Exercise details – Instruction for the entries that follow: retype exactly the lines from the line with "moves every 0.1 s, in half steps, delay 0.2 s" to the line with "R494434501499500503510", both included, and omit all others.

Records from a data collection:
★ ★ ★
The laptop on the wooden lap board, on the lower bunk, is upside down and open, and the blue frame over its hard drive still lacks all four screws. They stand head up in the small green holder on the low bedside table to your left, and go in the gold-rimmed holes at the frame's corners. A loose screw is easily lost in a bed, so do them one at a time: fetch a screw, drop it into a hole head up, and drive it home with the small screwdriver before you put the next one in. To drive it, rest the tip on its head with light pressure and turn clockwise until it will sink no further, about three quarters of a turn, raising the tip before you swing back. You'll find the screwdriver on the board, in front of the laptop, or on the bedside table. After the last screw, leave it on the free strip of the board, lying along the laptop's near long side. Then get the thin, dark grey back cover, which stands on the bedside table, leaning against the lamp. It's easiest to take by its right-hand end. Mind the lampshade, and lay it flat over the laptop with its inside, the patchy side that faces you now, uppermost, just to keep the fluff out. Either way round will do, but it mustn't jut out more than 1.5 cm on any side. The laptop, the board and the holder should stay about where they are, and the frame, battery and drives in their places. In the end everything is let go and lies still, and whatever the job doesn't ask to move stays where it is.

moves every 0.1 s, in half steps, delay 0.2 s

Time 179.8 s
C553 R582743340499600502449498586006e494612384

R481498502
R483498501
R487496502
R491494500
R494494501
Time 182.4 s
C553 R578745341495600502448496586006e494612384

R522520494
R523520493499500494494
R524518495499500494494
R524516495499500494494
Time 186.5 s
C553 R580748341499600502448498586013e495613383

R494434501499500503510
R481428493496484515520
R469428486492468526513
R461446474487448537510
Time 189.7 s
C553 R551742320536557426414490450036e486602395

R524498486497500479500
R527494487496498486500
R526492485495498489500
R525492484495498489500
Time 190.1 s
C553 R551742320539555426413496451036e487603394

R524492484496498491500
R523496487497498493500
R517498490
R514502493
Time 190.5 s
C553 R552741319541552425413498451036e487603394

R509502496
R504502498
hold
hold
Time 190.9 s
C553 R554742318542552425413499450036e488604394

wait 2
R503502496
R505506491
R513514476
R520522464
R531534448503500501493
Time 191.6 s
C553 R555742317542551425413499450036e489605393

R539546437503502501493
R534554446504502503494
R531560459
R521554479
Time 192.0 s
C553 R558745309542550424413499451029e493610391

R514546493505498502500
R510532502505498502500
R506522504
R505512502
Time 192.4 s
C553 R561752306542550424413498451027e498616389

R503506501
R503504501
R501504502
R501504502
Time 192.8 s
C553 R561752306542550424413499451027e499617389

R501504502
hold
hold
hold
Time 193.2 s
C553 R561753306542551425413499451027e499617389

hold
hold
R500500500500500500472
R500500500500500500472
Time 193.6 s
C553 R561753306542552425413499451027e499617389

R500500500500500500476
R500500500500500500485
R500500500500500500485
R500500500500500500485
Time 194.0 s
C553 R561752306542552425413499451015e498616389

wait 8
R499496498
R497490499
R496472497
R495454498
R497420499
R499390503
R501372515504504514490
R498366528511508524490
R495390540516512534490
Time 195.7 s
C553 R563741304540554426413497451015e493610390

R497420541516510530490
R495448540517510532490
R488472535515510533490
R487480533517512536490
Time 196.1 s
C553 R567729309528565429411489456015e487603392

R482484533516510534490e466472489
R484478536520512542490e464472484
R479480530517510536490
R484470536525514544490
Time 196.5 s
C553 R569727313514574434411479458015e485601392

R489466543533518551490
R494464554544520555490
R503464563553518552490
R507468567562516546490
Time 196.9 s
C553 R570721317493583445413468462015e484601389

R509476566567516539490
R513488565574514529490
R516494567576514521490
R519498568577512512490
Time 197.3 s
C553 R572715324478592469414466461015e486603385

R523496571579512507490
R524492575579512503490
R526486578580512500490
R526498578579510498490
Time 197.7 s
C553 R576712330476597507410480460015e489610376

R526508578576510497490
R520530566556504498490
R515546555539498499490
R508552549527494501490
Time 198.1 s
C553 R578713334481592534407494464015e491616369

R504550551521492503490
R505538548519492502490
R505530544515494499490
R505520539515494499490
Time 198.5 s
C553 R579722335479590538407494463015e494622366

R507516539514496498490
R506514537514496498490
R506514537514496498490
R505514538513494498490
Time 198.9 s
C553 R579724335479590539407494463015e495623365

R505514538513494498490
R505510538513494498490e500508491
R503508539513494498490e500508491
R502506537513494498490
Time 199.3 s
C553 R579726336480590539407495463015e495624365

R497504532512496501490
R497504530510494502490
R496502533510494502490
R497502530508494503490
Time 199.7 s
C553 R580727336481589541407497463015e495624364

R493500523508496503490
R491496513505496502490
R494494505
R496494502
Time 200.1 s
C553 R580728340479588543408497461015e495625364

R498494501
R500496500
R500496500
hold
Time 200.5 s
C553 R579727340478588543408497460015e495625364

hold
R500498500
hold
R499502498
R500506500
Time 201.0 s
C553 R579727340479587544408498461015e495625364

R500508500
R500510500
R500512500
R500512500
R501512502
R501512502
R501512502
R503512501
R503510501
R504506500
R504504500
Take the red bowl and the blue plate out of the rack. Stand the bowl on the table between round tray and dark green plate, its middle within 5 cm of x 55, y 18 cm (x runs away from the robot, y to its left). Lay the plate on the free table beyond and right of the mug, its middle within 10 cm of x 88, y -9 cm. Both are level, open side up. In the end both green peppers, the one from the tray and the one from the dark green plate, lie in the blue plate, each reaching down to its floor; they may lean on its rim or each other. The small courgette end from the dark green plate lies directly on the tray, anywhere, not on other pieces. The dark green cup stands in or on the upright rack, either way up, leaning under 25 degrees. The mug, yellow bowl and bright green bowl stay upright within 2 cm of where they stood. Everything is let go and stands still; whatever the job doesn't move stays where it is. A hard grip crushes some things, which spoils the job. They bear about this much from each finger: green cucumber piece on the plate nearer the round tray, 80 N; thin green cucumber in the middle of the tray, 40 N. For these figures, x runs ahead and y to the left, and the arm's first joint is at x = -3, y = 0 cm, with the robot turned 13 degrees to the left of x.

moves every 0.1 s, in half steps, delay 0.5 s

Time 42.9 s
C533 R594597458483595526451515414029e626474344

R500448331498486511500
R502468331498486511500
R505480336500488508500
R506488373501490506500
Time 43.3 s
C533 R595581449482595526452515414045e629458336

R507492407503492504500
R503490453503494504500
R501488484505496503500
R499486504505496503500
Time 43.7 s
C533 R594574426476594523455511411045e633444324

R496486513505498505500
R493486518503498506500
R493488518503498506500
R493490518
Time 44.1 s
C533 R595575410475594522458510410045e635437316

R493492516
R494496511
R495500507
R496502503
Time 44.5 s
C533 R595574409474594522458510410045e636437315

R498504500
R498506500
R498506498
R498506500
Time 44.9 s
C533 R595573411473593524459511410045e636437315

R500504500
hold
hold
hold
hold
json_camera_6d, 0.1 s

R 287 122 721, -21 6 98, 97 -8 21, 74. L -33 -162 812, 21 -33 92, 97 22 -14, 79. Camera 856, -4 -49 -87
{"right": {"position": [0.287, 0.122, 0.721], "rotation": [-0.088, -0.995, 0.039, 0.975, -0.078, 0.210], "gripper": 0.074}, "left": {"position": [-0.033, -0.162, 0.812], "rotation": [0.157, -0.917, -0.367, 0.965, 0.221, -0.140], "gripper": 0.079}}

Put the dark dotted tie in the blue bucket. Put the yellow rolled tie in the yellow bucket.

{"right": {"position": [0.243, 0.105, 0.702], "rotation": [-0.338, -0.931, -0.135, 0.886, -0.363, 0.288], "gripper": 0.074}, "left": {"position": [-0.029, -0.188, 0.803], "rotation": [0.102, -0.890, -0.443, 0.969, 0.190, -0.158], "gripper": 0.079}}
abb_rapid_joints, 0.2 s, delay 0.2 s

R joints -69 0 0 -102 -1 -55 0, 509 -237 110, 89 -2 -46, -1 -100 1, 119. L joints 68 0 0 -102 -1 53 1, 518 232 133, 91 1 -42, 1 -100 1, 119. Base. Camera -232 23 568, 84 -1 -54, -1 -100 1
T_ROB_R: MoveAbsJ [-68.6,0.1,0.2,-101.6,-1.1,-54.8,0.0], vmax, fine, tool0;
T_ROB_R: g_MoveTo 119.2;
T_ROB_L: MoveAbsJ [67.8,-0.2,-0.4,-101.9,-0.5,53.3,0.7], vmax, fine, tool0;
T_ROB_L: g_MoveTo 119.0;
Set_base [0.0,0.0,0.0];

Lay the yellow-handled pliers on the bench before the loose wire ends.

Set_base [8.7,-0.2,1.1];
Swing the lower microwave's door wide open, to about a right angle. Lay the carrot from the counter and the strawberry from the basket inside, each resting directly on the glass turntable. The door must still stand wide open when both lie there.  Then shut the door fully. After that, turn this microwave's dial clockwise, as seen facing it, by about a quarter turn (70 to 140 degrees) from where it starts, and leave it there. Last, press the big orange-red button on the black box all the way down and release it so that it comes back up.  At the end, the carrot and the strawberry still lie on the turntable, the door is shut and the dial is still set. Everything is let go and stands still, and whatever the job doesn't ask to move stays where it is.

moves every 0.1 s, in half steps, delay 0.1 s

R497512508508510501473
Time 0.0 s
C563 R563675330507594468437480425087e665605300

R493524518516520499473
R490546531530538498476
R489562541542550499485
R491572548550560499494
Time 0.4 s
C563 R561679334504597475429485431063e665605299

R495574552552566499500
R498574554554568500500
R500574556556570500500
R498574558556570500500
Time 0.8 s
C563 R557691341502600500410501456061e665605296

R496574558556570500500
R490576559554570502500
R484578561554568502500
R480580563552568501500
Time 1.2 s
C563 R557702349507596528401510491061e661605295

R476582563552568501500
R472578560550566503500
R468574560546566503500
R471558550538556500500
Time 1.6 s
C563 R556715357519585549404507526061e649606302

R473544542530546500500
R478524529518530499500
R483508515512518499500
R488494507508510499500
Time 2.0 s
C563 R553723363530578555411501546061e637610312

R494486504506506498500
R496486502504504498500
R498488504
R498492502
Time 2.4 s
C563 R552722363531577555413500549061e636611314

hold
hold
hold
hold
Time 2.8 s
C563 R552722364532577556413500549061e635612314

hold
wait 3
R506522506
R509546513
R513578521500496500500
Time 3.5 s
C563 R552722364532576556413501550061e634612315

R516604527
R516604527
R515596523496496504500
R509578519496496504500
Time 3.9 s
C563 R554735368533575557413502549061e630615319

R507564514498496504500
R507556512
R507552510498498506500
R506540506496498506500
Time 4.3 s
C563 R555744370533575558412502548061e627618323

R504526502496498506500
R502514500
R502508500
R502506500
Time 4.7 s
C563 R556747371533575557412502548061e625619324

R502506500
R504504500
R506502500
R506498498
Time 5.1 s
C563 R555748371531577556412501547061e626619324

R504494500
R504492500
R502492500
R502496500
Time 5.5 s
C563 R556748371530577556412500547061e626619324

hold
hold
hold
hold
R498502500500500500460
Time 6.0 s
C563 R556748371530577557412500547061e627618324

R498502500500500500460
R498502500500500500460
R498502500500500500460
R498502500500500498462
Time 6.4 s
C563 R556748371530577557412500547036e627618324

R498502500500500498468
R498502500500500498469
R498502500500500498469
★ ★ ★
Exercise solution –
moves every 0.1 s, in half steps, delay 0.2 s

Time 179.8 s
C553 R582743340499600502449498586006e494612384

R481498502
R483498501
R487496502
R491494500
R494494501
Time 182.4 s
C553 R578745341495600502448496586006e494612384

R522520494
R523520493499500494494
R524518495499500494494
R524516495499500494494
Time 186.5 s
C553 R580748341499600502448498586013e495613383

R494434501499500503510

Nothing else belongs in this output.